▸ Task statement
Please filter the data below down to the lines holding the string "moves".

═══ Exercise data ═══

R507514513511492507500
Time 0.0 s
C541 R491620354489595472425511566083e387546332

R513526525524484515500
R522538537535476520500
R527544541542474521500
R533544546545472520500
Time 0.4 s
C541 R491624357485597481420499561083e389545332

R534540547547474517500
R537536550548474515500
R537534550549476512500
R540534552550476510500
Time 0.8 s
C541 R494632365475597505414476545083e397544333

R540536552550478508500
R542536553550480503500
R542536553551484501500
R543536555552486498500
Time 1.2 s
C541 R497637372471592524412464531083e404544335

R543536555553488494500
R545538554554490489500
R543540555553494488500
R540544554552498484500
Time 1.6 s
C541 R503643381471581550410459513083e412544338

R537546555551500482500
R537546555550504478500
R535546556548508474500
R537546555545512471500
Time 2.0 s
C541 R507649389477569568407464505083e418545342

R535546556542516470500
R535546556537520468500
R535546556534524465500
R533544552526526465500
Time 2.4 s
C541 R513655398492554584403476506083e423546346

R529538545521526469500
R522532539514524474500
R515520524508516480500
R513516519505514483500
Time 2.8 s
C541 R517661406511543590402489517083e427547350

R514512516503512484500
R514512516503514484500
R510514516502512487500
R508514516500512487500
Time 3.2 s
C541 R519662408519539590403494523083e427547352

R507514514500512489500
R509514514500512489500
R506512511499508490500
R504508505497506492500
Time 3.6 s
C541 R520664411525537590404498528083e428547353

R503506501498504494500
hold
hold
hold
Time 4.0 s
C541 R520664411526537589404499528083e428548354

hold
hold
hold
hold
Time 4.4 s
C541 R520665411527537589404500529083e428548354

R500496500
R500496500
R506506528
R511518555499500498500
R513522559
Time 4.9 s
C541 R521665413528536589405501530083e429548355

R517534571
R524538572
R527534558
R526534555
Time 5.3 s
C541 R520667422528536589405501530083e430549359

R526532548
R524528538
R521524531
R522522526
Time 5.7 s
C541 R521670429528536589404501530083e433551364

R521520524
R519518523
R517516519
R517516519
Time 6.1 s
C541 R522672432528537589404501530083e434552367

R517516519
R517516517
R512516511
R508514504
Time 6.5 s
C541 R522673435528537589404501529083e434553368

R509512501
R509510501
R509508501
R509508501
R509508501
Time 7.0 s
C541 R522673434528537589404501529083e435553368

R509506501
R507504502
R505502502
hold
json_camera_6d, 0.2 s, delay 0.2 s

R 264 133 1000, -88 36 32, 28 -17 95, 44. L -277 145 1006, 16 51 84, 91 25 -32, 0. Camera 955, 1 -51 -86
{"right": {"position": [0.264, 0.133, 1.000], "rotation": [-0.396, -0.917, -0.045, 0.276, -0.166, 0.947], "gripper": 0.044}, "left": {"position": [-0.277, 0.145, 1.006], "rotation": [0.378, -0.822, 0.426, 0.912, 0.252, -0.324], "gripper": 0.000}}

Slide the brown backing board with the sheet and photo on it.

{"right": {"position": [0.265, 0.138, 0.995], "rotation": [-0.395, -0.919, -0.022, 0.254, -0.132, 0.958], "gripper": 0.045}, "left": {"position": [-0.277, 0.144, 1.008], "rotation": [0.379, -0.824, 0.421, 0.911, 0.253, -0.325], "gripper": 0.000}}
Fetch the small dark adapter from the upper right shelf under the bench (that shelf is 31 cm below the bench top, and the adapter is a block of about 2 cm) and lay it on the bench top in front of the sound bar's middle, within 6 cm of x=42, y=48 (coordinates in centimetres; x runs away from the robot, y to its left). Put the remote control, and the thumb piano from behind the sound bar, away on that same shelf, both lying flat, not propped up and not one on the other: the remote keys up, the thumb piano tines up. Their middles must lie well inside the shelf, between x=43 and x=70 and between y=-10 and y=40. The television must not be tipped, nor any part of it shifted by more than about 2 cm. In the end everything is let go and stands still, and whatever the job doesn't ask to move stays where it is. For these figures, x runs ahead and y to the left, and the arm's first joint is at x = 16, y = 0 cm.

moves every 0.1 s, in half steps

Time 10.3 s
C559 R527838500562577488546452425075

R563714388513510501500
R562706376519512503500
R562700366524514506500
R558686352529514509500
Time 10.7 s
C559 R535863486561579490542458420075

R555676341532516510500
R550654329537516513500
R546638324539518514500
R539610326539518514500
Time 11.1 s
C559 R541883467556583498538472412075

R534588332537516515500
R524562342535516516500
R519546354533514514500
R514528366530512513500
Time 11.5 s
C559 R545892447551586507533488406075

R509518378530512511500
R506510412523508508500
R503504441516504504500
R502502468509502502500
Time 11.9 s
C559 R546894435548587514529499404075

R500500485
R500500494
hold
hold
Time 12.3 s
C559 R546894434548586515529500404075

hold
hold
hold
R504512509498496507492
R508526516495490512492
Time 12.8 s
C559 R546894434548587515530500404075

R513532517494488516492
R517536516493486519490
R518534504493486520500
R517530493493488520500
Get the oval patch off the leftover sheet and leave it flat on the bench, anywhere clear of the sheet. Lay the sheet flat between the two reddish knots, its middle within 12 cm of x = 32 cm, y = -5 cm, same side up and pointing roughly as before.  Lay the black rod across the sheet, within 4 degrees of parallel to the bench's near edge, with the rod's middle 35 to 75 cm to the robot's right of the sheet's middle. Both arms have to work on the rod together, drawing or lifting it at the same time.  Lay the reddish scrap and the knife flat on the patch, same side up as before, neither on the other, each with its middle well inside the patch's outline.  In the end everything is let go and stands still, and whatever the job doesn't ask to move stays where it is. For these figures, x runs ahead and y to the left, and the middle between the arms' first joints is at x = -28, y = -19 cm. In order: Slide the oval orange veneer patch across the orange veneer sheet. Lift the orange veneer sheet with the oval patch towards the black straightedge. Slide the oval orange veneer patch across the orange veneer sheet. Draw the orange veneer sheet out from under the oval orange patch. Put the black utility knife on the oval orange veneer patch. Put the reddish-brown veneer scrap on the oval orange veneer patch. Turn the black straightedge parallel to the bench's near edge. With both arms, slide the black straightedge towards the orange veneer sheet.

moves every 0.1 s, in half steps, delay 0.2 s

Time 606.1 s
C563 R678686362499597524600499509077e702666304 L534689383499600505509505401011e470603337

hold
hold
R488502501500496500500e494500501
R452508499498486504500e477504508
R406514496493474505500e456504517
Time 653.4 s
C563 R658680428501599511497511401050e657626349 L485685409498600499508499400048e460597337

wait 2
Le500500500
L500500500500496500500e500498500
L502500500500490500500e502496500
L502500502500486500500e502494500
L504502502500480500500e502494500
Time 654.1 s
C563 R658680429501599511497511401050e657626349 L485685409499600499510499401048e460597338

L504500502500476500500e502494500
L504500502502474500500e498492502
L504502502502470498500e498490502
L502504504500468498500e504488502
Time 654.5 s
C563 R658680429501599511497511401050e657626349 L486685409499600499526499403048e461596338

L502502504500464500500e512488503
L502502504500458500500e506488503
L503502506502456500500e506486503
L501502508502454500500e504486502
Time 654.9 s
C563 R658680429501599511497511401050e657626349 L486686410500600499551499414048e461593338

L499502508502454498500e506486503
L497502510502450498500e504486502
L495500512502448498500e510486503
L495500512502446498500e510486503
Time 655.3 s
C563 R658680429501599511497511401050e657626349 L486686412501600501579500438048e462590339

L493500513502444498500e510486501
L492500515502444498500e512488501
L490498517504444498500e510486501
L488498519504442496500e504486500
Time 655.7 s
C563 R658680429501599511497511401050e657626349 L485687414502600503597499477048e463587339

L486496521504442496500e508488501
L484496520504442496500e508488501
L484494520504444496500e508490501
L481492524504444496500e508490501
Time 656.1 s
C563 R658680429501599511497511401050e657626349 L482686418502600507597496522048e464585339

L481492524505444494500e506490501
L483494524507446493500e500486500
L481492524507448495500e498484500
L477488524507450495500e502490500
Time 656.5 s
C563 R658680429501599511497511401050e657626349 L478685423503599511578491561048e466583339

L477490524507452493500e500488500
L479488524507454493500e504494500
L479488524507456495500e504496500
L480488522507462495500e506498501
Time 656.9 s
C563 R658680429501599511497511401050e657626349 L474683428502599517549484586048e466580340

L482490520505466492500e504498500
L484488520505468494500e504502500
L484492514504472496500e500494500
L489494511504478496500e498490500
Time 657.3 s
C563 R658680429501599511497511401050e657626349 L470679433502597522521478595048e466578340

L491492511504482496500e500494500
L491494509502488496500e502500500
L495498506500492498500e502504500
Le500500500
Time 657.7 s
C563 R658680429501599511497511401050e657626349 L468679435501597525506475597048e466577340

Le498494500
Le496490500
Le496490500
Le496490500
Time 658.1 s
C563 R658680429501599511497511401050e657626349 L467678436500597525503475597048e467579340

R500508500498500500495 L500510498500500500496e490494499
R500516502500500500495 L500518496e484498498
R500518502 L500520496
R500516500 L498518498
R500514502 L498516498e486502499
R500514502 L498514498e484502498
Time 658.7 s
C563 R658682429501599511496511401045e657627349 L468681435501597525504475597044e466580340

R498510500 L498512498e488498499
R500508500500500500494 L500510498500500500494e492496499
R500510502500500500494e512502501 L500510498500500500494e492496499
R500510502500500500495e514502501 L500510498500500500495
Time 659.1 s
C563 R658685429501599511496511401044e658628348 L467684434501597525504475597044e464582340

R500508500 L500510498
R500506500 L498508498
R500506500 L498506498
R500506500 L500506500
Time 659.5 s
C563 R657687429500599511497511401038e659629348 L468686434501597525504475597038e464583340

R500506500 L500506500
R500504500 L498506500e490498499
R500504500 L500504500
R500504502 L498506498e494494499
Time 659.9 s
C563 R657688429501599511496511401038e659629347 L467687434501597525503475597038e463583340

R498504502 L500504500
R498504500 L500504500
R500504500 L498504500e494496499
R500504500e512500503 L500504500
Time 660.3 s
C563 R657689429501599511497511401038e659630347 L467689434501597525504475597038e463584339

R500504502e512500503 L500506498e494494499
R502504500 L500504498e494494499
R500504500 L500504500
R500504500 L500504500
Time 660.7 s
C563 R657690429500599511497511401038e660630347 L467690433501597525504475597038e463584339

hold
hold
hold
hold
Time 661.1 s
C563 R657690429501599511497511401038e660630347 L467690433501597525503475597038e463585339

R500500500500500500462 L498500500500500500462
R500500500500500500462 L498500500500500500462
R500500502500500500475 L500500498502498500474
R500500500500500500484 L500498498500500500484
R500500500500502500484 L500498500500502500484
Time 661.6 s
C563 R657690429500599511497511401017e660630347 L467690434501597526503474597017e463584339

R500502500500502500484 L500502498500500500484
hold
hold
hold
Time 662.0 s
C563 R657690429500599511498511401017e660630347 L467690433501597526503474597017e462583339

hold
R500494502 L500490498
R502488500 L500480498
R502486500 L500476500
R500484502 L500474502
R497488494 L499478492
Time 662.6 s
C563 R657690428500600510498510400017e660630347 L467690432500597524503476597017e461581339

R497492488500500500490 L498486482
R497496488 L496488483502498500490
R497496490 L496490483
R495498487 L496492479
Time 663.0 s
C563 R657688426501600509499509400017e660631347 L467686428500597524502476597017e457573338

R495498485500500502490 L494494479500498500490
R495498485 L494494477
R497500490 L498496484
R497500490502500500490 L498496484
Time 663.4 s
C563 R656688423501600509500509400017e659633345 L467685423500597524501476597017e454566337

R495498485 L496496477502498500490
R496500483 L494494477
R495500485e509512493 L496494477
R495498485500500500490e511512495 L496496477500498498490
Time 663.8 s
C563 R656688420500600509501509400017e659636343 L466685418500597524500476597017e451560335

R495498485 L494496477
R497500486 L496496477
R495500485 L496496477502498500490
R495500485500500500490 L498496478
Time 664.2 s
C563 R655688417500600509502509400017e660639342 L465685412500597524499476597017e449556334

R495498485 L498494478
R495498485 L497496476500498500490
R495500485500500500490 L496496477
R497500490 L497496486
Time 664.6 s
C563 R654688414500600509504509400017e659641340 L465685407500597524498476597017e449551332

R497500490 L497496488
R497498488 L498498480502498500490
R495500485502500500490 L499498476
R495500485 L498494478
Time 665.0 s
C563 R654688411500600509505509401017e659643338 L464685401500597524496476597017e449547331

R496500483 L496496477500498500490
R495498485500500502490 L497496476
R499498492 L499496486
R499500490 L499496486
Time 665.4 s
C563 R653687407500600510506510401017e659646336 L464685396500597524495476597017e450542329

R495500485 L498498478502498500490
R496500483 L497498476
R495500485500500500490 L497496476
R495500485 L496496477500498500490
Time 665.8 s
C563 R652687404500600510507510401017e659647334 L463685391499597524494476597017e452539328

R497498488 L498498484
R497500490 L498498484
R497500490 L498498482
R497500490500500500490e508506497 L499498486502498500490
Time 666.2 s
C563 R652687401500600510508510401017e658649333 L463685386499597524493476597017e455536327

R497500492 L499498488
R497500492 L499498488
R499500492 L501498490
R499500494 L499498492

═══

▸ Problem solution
moves every 0.1 s, in half steps
moves every 0.1 s, in half steps, delay 0.2 s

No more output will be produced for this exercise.